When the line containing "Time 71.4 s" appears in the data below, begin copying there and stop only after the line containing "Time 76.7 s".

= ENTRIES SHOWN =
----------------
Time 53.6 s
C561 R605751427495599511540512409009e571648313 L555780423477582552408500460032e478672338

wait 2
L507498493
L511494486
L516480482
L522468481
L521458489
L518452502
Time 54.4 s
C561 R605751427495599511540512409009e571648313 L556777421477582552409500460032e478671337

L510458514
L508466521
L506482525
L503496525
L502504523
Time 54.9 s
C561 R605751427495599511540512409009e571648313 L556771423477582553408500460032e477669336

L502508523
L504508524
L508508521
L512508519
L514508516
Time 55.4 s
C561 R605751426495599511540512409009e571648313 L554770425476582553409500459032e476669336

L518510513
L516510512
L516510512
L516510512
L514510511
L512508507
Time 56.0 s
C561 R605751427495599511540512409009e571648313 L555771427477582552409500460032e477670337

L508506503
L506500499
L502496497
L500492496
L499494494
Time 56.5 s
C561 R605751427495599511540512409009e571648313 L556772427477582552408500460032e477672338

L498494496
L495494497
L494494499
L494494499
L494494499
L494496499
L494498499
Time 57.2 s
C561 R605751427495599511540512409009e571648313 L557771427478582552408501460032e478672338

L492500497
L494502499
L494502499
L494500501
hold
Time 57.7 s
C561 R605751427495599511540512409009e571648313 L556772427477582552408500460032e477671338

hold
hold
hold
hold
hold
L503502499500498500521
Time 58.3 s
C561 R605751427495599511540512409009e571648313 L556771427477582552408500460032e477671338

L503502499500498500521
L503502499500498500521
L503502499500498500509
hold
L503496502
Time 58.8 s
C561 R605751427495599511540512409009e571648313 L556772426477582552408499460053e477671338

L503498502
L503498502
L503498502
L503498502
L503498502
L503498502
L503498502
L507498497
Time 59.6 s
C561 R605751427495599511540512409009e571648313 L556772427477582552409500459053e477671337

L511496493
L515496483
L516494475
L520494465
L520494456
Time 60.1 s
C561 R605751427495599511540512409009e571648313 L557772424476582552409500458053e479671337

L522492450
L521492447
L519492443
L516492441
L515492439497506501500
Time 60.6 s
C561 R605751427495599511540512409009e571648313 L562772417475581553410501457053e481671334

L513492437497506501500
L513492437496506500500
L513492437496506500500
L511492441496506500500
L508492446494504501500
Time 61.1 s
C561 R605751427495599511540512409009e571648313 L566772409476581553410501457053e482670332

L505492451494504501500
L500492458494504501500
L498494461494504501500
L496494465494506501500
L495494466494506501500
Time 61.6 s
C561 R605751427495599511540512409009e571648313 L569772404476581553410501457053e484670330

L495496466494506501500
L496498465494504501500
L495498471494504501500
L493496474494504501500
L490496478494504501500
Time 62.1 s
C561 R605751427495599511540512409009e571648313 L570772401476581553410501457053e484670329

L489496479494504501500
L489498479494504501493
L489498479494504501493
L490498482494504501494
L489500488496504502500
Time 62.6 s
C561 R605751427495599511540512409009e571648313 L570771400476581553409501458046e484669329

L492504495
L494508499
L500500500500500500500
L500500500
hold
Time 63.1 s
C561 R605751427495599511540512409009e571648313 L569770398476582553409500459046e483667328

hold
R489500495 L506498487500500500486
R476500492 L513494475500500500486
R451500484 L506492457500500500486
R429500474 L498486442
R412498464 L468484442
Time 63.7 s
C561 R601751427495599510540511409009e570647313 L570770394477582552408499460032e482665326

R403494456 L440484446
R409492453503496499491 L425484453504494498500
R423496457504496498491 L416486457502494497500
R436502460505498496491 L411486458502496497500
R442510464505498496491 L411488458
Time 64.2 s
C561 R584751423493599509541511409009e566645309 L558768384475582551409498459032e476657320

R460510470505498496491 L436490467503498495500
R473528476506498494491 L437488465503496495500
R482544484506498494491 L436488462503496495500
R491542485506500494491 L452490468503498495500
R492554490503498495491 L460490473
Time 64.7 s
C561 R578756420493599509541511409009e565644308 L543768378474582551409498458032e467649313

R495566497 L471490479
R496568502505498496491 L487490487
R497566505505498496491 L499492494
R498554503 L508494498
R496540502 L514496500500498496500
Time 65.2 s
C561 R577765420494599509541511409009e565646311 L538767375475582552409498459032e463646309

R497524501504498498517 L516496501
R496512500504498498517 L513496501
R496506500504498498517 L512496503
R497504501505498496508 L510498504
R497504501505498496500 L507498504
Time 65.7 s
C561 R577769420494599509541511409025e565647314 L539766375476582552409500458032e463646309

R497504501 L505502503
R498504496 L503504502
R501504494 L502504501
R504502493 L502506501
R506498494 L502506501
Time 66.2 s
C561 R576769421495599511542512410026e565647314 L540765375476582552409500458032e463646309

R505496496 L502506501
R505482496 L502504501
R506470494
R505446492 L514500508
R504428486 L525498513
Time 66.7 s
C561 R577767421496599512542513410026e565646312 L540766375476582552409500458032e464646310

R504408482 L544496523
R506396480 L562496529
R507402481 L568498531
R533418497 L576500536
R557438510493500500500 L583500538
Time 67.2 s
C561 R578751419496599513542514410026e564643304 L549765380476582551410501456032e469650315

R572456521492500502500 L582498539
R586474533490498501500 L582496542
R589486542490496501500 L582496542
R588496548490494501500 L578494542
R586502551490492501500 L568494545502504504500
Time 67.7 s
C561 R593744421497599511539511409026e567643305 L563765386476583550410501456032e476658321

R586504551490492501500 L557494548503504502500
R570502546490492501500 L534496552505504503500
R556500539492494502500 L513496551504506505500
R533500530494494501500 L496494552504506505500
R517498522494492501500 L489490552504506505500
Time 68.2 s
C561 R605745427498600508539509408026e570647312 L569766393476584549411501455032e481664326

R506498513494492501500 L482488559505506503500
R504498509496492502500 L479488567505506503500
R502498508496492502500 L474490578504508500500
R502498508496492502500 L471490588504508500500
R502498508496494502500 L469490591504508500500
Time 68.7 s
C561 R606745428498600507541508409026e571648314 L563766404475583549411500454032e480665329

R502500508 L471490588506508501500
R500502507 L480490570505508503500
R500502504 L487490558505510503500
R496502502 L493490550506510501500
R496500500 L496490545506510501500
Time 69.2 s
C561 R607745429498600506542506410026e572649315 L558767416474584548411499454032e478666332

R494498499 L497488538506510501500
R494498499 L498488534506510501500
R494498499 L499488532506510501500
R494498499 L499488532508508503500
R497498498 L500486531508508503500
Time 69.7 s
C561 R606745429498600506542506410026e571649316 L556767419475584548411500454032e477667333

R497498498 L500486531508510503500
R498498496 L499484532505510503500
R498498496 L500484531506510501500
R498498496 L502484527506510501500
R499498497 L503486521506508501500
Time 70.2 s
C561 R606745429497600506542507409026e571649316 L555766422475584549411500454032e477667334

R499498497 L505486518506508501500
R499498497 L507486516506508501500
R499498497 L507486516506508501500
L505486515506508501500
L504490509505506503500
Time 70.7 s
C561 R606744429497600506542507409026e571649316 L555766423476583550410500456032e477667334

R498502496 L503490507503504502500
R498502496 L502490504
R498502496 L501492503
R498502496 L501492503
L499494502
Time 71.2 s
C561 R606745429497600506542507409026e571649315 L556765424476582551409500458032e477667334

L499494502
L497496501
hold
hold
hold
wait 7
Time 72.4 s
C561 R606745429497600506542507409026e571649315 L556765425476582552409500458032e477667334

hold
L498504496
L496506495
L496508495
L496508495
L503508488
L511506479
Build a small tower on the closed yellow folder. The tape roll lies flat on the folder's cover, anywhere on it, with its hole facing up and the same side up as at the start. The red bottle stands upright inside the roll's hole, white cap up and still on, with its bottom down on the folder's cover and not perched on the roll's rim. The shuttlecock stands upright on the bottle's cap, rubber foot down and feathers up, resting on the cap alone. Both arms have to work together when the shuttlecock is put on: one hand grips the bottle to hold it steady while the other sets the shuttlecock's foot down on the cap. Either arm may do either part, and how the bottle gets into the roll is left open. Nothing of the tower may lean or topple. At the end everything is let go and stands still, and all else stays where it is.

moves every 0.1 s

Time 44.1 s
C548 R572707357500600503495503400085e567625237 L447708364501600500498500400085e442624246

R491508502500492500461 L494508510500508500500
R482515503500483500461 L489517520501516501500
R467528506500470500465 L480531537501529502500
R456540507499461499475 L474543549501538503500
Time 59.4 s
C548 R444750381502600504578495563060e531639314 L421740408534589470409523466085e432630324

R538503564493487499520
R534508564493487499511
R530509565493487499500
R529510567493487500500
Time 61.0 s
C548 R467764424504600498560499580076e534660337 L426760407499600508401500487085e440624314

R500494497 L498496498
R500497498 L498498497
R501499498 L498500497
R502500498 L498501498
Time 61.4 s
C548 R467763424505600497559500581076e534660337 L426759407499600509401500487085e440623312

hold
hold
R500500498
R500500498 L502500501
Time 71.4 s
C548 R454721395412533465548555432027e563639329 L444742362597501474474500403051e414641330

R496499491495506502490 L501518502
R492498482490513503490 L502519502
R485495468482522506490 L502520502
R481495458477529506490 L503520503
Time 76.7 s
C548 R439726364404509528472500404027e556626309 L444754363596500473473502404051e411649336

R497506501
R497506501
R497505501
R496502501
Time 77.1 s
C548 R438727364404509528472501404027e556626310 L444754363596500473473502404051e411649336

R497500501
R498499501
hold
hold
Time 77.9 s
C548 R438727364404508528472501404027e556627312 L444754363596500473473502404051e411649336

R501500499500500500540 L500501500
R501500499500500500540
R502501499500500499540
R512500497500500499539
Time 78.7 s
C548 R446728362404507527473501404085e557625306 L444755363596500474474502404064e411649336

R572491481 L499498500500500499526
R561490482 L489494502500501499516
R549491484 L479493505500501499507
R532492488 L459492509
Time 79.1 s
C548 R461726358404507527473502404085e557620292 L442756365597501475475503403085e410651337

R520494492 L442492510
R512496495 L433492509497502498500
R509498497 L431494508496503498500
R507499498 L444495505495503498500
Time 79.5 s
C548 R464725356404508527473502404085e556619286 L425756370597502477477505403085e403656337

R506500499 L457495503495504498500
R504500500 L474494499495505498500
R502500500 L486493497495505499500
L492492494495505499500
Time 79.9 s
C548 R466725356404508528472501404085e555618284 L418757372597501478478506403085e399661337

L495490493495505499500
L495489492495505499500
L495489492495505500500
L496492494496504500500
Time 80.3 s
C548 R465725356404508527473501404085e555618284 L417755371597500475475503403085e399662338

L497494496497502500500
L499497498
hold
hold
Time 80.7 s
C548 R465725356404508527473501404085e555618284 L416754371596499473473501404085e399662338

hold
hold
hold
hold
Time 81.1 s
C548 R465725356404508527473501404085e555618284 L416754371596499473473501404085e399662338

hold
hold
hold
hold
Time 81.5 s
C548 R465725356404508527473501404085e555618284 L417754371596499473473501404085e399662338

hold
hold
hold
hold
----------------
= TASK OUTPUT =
Time 71.4 s
C548 R454721395412533465548555432027e563639329 L444742362597501474474500403051e414641330

R496499491495506502490 L501518502
R492498482490513503490 L502519502
R485495468482522506490 L502520502
R481495458477529506490 L503520503
Time 76.7 s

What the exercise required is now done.